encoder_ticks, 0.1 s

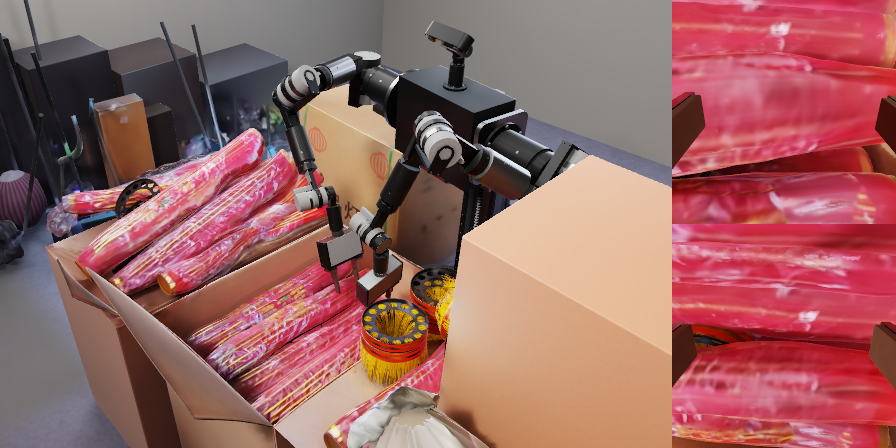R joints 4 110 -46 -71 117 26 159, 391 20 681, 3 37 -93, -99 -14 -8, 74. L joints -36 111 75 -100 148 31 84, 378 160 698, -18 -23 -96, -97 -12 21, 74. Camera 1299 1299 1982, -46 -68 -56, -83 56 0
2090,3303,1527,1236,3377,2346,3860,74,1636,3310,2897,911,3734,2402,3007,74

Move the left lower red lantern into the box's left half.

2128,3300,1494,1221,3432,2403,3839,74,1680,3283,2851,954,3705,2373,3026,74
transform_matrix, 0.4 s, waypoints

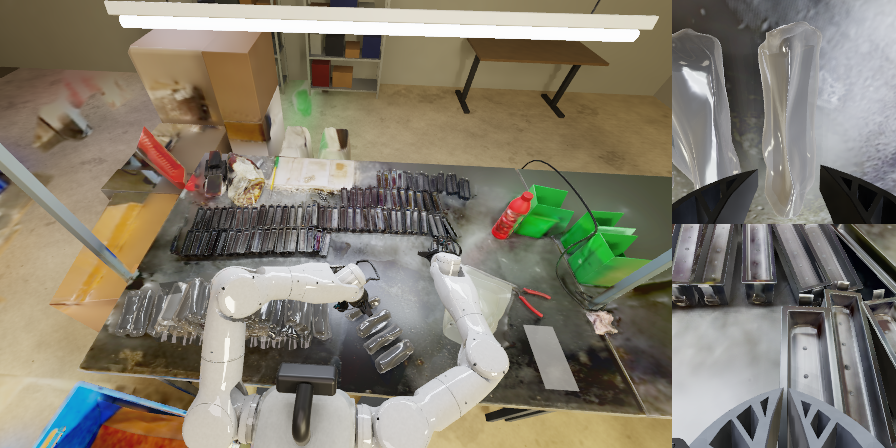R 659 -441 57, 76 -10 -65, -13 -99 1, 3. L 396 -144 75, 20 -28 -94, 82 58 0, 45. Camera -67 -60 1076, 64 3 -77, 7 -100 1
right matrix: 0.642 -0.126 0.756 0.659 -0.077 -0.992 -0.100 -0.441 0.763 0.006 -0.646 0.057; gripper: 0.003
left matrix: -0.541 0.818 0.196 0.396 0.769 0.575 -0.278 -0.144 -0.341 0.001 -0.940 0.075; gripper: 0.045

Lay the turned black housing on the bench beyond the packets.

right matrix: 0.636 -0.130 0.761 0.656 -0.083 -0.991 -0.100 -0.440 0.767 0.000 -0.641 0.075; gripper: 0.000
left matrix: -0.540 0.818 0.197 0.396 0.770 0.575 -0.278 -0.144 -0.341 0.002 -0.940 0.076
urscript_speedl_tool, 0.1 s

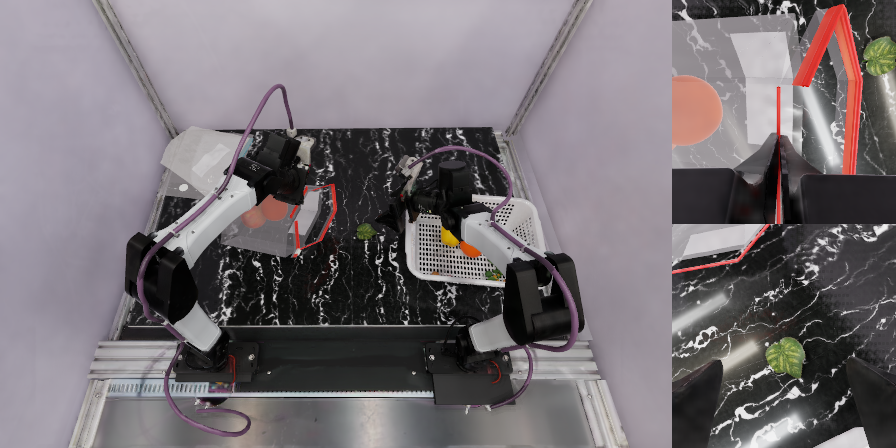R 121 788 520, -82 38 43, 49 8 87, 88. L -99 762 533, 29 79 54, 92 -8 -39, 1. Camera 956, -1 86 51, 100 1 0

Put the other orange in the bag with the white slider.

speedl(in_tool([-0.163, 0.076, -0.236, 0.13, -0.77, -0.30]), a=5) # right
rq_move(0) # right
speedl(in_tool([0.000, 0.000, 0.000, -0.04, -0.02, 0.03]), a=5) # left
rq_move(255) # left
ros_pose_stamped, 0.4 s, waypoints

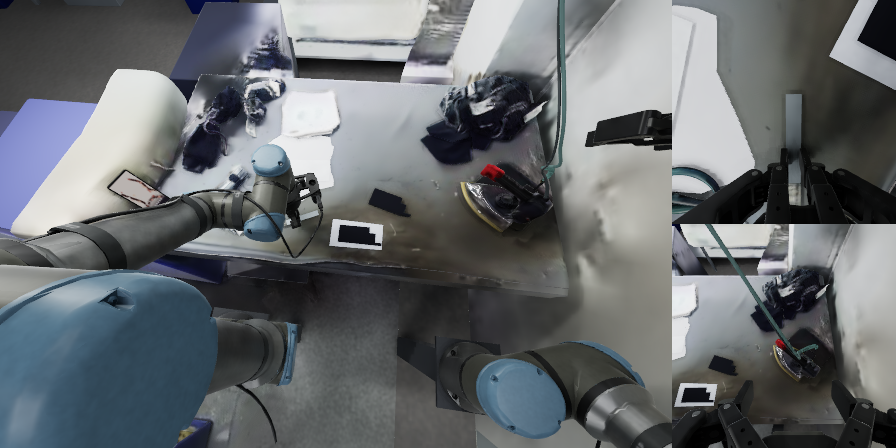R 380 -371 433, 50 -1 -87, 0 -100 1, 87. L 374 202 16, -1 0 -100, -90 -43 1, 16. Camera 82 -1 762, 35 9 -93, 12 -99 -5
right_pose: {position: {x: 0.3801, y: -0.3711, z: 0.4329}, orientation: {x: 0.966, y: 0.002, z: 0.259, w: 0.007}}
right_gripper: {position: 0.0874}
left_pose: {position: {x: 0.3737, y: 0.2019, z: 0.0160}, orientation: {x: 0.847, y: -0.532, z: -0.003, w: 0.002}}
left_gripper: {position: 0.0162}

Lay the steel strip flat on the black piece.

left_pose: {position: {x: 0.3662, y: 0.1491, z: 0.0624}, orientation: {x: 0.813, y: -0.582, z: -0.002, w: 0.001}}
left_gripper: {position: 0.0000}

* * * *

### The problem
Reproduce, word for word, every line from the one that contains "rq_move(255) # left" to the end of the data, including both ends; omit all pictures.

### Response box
rq_move(255) # left
ros_pose_stamped, 0.4 s, waypoints

R 380 -371 433, 50 -1 -87, 0 -100 1, 87. L 374 202 16, -1 0 -100, -90 -43 1, 16. Camera 82 -1 762, 35 9 -93, 12 -99 -5
right_pose: {position: {x: 0.3801, y: -0.3711, z: 0.4329}, orientation: {x: 0.966, y: 0.002, z: 0.259, w: 0.007}}
right_gripper: {position: 0.0874}
left_pose: {position: {x: 0.3737, y: 0.2019, z: 0.0160}, orientation: {x: 0.847, y: -0.532, z: -0.003, w: 0.002}}
left_gripper: {position: 0.0162}

Lay the steel strip flat on the black piece.

left_pose: {position: {x: 0.3662, y: 0.1491, z: 0.0624}, orientation: {x: 0.813, y: -0.582, z: -0.002, w: 0.001}}
left_gripper: {position: 0.0000}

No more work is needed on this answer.